In our method, we introduced a very light-weight way by detecting the number of edges in a patch. The rationale is that we believe the most important feature that human uses to identify different objects and scenes is shape. Edge detection is able to discover the shapes of objects in patches while the number of edges inside a patch somehow suggests the importance of the patch. Intuitively, a patch containing few edges may be a part of the background which lacks discriminativeness, while a patch containing a lot of edges may involve too much details which lacks representativeness. As a result, to ensure our patch selection procedure are able to choose patches that are meaningful, we shall select those with neither too many edges nor too few edges. Figure 2 shows how this works. (a) presents the initial training image from MIT Indoor 67 and its edges detected using Canny method [28]. (b) and (c) are some patches with too few or too many edges. (d) shows the patches with modest number of edges, which contain only one or two objects and their spatial relationship. Even though edge detection is rather simple, it is very efficient and effective to find the patches that we need.

In our experiment, we selected patches with sizes of 80 * 80, 120 * 120, 180 * 180, 270 * 270. To avoid duplicates, very similar patches with close feature vectors (i.e. the city-block distance is smaller than a threshold \(\delta = 0.01\)) from the same image were removed. Then the percentage of the area covered by edges in each patch was calculated and a number of patches with medium number of edges among all the patches were kept for each image. We used the HOG feature [29] to represent each patch.

3.2 Classifier Training

The training procedure of the classifiers is the most time consuming section in discriminative part based techniques. Traditional approaches use SVM variants like exemplar SVM [20] and miSVM [30]. For example, Juneja introduced the exemplar SVM and the outcome was satisfactory in terms of classification results [1]. In each round, one patch from a certain class is treated as the positive input, while all patches from other classes [10] are used as negative inputs. After the SVM is trained, it is used to find the top best patches whose scores are highest among the current class. These patches are added into the positive input and the SVM is trained iteratively for several times. It is undeniable that these methods are able to mine discriminative part classifiers eventually. However, the total number of trained SVMs during the training procedure can reach millions and will take lots of time.

Fig. 2.

Images and their ‘canny’ edges, (a) original image (b) patches with few edges (c) patches with too many edges (d) patches with modest number of edges.

Fig. 3.

Illustration of training procedure: (a) initial patch and its HOG representation (b) illustration of cluster expansion using FEC (c) example of patches added in first round of training (d) example of patches added in second round of training.

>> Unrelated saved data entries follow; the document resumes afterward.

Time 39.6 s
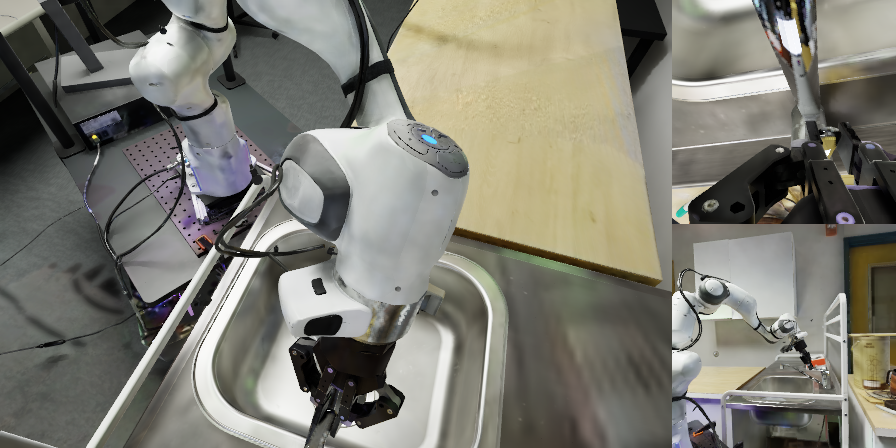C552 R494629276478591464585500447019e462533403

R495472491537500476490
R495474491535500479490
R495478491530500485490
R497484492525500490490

We managed to solve this problem by using an efficient type of classifier instead. We call it fast exemplar clustering (FEC). It follows the idea that each patch will be given a chance to see whether it is able to become a cluster [1]. Each cluster will then be tested to see if it is discriminative and representative among all the clusters.

The training procedure is shown in Fig. 3(b) and Algorithm 1. Each exemplar cluster will be trained only twice. For a specific patch, it is treated to be a cluster center at first. Then the 10 closest patches whose class labels are the same as the initial patch will be added to the cluster. The cluster center is recalculated using the mean value of these points, followed by adding the next 10 closest and non-duplicate patches with the same class label into the cluster. Each cluster \(C_i\) is represented by a clustering center \(P_i\) and a radius \(r_i\) which is equal to the largest distance between the cluster center and the patches inside the cluster. A classifier can then be built from the resultant cluster. The center and the radius form an Euclidean ball which naturally divide the feature space into two parts, the inner part of the cluster and the outer part. The purpose of training is to transform the initial patch which is specific and particular to a visual concept which is generalized and meaningful.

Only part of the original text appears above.